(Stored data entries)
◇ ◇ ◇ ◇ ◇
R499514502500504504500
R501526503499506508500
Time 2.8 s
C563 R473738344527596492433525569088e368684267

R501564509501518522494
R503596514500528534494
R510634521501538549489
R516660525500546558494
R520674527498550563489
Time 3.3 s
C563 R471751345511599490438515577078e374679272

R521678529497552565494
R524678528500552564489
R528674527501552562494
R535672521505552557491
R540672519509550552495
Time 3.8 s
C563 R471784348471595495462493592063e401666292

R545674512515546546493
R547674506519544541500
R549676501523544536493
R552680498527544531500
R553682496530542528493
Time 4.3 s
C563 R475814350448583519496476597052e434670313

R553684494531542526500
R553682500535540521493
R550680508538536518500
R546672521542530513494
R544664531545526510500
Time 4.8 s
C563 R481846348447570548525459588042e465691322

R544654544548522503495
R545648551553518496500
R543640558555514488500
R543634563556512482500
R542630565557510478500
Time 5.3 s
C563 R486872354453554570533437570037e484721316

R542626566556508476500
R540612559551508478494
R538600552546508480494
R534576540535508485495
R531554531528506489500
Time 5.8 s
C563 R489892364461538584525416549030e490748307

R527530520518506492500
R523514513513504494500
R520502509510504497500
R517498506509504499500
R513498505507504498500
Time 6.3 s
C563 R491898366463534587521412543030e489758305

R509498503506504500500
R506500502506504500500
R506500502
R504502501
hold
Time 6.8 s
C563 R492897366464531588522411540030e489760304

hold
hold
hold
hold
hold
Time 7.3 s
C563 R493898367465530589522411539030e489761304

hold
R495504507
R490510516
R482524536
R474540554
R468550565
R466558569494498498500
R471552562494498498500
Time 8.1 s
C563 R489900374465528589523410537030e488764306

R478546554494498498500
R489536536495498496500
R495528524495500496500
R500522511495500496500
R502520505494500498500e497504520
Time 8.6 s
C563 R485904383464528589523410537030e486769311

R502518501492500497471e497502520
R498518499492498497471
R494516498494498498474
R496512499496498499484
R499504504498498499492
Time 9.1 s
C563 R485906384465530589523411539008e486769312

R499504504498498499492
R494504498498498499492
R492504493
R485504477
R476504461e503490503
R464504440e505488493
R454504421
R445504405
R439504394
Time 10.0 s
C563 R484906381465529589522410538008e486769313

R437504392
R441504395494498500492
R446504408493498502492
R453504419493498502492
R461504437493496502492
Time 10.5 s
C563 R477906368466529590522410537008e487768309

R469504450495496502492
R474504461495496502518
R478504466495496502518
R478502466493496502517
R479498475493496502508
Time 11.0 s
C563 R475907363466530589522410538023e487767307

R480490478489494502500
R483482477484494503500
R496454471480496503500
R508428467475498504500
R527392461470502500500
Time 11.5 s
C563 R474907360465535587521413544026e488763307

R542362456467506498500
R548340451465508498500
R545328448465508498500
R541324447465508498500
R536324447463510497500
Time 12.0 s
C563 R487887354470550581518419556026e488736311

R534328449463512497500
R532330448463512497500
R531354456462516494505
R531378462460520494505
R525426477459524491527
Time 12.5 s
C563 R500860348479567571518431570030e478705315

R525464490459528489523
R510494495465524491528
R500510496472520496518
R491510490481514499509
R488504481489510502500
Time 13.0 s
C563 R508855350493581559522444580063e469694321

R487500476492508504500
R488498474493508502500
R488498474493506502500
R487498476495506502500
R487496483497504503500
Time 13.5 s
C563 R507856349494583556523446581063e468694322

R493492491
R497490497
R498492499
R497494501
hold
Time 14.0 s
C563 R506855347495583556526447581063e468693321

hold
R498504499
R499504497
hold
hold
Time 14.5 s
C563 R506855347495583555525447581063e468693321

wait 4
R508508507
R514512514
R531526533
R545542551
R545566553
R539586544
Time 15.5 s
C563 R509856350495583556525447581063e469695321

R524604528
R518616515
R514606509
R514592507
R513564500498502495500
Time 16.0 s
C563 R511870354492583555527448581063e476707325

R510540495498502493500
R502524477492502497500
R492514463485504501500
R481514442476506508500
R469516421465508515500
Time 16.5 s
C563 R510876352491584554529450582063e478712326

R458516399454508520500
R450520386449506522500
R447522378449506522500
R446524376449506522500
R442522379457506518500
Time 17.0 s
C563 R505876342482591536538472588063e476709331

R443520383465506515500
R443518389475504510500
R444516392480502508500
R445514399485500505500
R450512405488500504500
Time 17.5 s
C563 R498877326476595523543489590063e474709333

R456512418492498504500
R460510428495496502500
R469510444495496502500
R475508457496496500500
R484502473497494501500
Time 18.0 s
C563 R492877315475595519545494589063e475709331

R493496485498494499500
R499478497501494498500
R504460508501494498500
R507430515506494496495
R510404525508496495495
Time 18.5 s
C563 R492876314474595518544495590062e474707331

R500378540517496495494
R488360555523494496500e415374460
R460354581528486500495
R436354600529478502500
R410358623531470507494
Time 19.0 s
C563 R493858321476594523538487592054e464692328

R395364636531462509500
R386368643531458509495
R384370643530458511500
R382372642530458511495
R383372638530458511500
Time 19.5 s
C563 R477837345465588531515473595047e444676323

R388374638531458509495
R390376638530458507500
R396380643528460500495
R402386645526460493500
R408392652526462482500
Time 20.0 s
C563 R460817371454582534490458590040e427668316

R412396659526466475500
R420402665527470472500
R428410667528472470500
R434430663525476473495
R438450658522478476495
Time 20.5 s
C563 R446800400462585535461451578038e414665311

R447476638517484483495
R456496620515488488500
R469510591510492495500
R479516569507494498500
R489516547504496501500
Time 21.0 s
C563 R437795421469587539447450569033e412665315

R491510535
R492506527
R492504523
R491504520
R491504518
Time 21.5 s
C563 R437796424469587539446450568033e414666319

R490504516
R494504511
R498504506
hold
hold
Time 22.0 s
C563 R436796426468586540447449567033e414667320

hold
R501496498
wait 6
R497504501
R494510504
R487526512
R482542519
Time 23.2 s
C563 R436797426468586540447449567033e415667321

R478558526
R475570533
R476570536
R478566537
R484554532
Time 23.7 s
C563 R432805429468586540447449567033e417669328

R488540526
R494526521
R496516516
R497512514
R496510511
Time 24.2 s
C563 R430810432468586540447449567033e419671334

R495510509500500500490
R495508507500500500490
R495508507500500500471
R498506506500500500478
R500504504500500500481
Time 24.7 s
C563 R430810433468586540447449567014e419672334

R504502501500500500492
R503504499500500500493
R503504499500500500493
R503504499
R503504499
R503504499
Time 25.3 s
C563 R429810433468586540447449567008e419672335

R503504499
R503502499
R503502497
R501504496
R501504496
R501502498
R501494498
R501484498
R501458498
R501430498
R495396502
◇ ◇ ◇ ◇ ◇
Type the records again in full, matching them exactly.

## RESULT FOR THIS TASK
R499514502500504504500
R501526503499506508500
Time 2.8 s
C563 R473738344527596492433525569088e368684267

R501564509501518522494
R503596514500528534494
R510634521501538549489
R516660525500546558494
R520674527498550563489
Time 3.3 s
C563 R471751345511599490438515577078e374679272

R521678529497552565494
R524678528500552564489
R528674527501552562494
R535672521505552557491
R540672519509550552495
Time 3.8 s
C563 R471784348471595495462493592063e401666292

R545674512515546546493
R547674506519544541500
R549676501523544536493
R552680498527544531500
R553682496530542528493
Time 4.3 s
C563 R475814350448583519496476597052e434670313

R553684494531542526500
R553682500535540521493
R550680508538536518500
R546672521542530513494
R544664531545526510500
Time 4.8 s
C563 R481846348447570548525459588042e465691322

R544654544548522503495
R545648551553518496500
R543640558555514488500
R543634563556512482500
R542630565557510478500
Time 5.3 s
C563 R486872354453554570533437570037e484721316

R542626566556508476500
R540612559551508478494
R538600552546508480494
R534576540535508485495
R531554531528506489500
Time 5.8 s
C563 R489892364461538584525416549030e490748307

R527530520518506492500
R523514513513504494500
R520502509510504497500
R517498506509504499500
R513498505507504498500
Time 6.3 s
C563 R491898366463534587521412543030e489758305

R509498503506504500500
R506500502506504500500
R506500502
R504502501
hold
Time 6.8 s
C563 R492897366464531588522411540030e489760304

hold
hold
hold
hold
hold
Time 7.3 s
C563 R493898367465530589522411539030e489761304

hold
R495504507
R490510516
R482524536
R474540554
R468550565
R466558569494498498500
R471552562494498498500
Time 8.1 s
C563 R489900374465528589523410537030e488764306

R478546554494498498500
R489536536495498496500
R495528524495500496500
R500522511495500496500
R502520505494500498500e497504520
Time 8.6 s
C563 R485904383464528589523410537030e486769311

R502518501492500497471e497502520
R498518499492498497471
R494516498494498498474
R496512499496498499484
R499504504498498499492
Time 9.1 s
C563 R485906384465530589523411539008e486769312

R499504504498498499492
R494504498498498499492
R492504493
R485504477
R476504461e503490503
R464504440e505488493
R454504421
R445504405
R439504394
Time 10.0 s
C563 R484906381465529589522410538008e486769313

R437504392
R441504395494498500492
R446504408493498502492
R453504419493498502492
R461504437493496502492
Time 10.5 s
C563 R477906368466529590522410537008e487768309

R469504450495496502492
R474504461495496502518
R478504466495496502518
R478502466493496502517
R479498475493496502508
Time 11.0 s
C563 R475907363466530589522410538023e487767307

R480490478489494502500
R483482477484494503500
R496454471480496503500
R508428467475498504500
R527392461470502500500
Time 11.5 s
C563 R474907360465535587521413544026e488763307

R542362456467506498500
R548340451465508498500
R545328448465508498500
R541324447465508498500
R536324447463510497500
Time 12.0 s
C563 R487887354470550581518419556026e488736311

R534328449463512497500
R532330448463512497500
R531354456462516494505
R531378462460520494505
R525426477459524491527
Time 12.5 s
C563 R500860348479567571518431570030e478705315

R525464490459528489523
R510494495465524491528
R500510496472520496518
R491510490481514499509
R488504481489510502500
Time 13.0 s
C563 R508855350493581559522444580063e469694321

R487500476492508504500
R488498474493508502500
R488498474493506502500
R487498476495506502500
R487496483497504503500
Time 13.5 s
C563 R507856349494583556523446581063e468694322

R493492491
R497490497
R498492499
R497494501
hold
Time 14.0 s
C563 R506855347495583556526447581063e468693321

hold
R498504499
R499504497
hold
hold
Time 14.5 s
C563 R506855347495583555525447581063e468693321

wait 4
R508508507
R514512514
R531526533
R545542551
R545566553
R539586544
Time 15.5 s
C563 R509856350495583556525447581063e469695321

R524604528
R518616515
R514606509
R514592507
R513564500498502495500
Time 16.0 s
C563 R511870354492583555527448581063e476707325

R510540495498502493500
R502524477492502497500
R492514463485504501500
R481514442476506508500
R469516421465508515500
Time 16.5 s
C563 R510876352491584554529450582063e478712326

R458516399454508520500
R450520386449506522500
R447522378449506522500
R446524376449506522500
R442522379457506518500
Time 17.0 s
C563 R505876342482591536538472588063e476709331

R443520383465506515500
R443518389475504510500
R444516392480502508500
R445514399485500505500
R450512405488500504500
Time 17.5 s
C563 R498877326476595523543489590063e474709333

R456512418492498504500
R460510428495496502500
R469510444495496502500
R475508457496496500500
R484502473497494501500
Time 18.0 s
C563 R492877315475595519545494589063e475709331

R493496485498494499500
R499478497501494498500
R504460508501494498500
R507430515506494496495
R510404525508496495495
Time 18.5 s
C563 R492876314474595518544495590062e474707331

R500378540517496495494
R488360555523494496500e415374460
R460354581528486500495
R436354600529478502500
R410358623531470507494
Time 19.0 s
C563 R493858321476594523538487592054e464692328

R395364636531462509500
R386368643531458509495
R384370643530458511500
R382372642530458511495
R383372638530458511500
Time 19.5 s
C563 R477837345465588531515473595047e444676323

R388374638531458509495
R390376638530458507500
R396380643528460500495
R402386645526460493500
R408392652526462482500
Time 20.0 s
C563 R460817371454582534490458590040e427668316

R412396659526466475500
R420402665527470472500
R428410667528472470500
R434430663525476473495
R438450658522478476495
Time 20.5 s
C563 R446800400462585535461451578038e414665311

R447476638517484483495
R456496620515488488500
R469510591510492495500
R479516569507494498500
R489516547504496501500
Time 21.0 s
C563 R437795421469587539447450569033e412665315

R491510535
R492506527
R492504523
R491504520
R491504518
Time 21.5 s
C563 R437796424469587539446450568033e414666319

R490504516
R494504511
R498504506
hold
hold
Time 22.0 s
C563 R436796426468586540447449567033e414667320

hold
R501496498
wait 6
R497504501
R494510504
R487526512
R482542519
Time 23.2 s
C563 R436797426468586540447449567033e415667321

R478558526
R475570533
R476570536
R478566537
R484554532
Time 23.7 s
C563 R432805429468586540447449567033e417669328

R488540526
R494526521
R496516516
R497512514
R496510511
Time 24.2 s
C563 R430810432468586540447449567033e419671334

R495510509500500500490
R495508507500500500490
R495508507500500500471
R498506506500500500478
R500504504500500500481
Time 24.7 s
C563 R430810433468586540447449567014e419672334

R504502501500500500492
R503504499500500500493
R503504499500500500493
R503504499
R503504499
R503504499
Time 25.3 s
C563 R429810433468586540447449567008e419672335

R503504499
R503502499
R503502497
R501504496
R501504496
R501502498
R501494498
R501484498
R501458498
R501430498
R495396502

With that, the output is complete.